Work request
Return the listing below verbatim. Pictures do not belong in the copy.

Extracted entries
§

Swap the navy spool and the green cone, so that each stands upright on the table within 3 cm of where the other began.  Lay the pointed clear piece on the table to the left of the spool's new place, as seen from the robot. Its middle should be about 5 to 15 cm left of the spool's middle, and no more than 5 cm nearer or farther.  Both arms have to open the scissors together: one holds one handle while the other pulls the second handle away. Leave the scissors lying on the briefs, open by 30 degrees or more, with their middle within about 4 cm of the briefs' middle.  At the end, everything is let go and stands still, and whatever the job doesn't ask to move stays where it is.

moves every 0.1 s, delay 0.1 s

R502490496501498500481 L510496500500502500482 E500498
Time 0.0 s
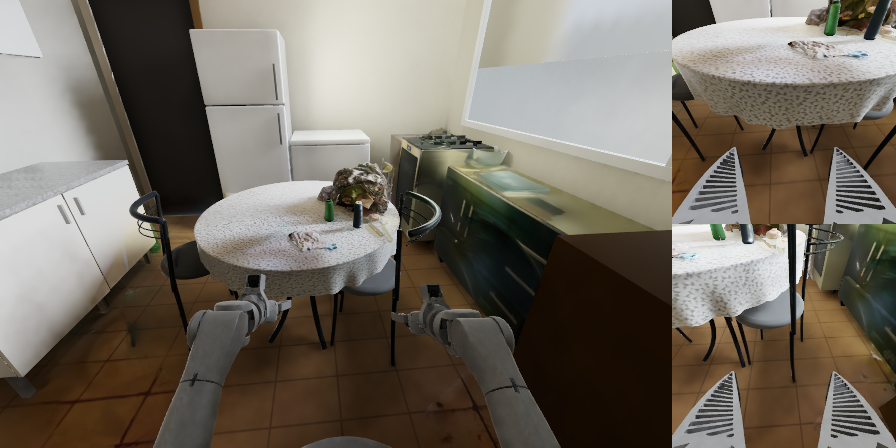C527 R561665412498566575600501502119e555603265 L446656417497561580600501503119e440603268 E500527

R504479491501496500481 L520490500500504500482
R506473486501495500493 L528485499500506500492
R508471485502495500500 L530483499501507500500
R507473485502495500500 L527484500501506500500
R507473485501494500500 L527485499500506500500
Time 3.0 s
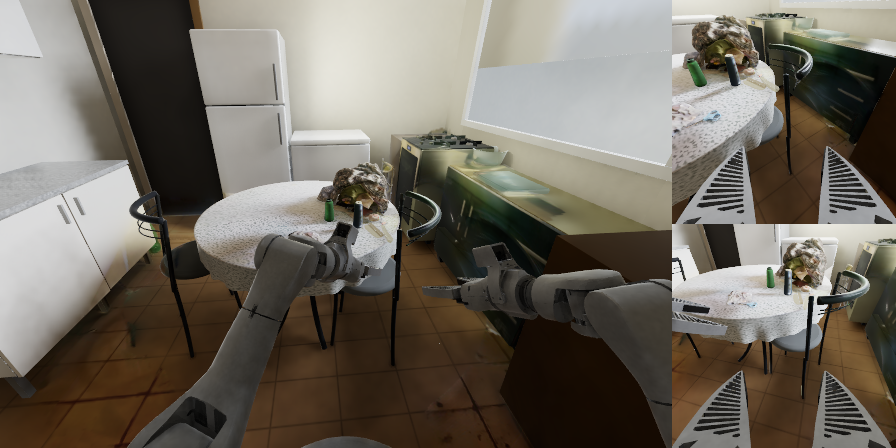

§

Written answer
Swap the navy spool and the green cone, so that each stands upright on the table within 3 cm of where the other began.  Lay the pointed clear piece on the table to the left of the spool's new place, as seen from the robot. Its middle should be about 5 to 15 cm left of the spool's middle, and no more than 5 cm nearer or farther.  Both arms have to open the scissors together: one holds one handle while the other pulls the second handle away. Leave the scissors lying on the briefs, open by 30 degrees or more, with their middle within about 4 cm of the briefs' middle.  At the end, everything is let go and stands still, and whatever the job doesn't ask to move stays where it is.

moves every 0.1 s, delay 0.1 s

R502490496501498500481 L510496500500502500482 E500498
Time 0.0 s
C527 R561665412498566575600501502119e555603265 L446656417497561580600501503119e440603268 E500527

R504479491501496500481 L520490500500504500482
R506473486501495500493 L528485499500506500492
R508471485502495500500 L530483499501507500500
R507473485502495500500 L527484500501506500500
R507473485501494500500 L527485499500506500500
Time 3.0 s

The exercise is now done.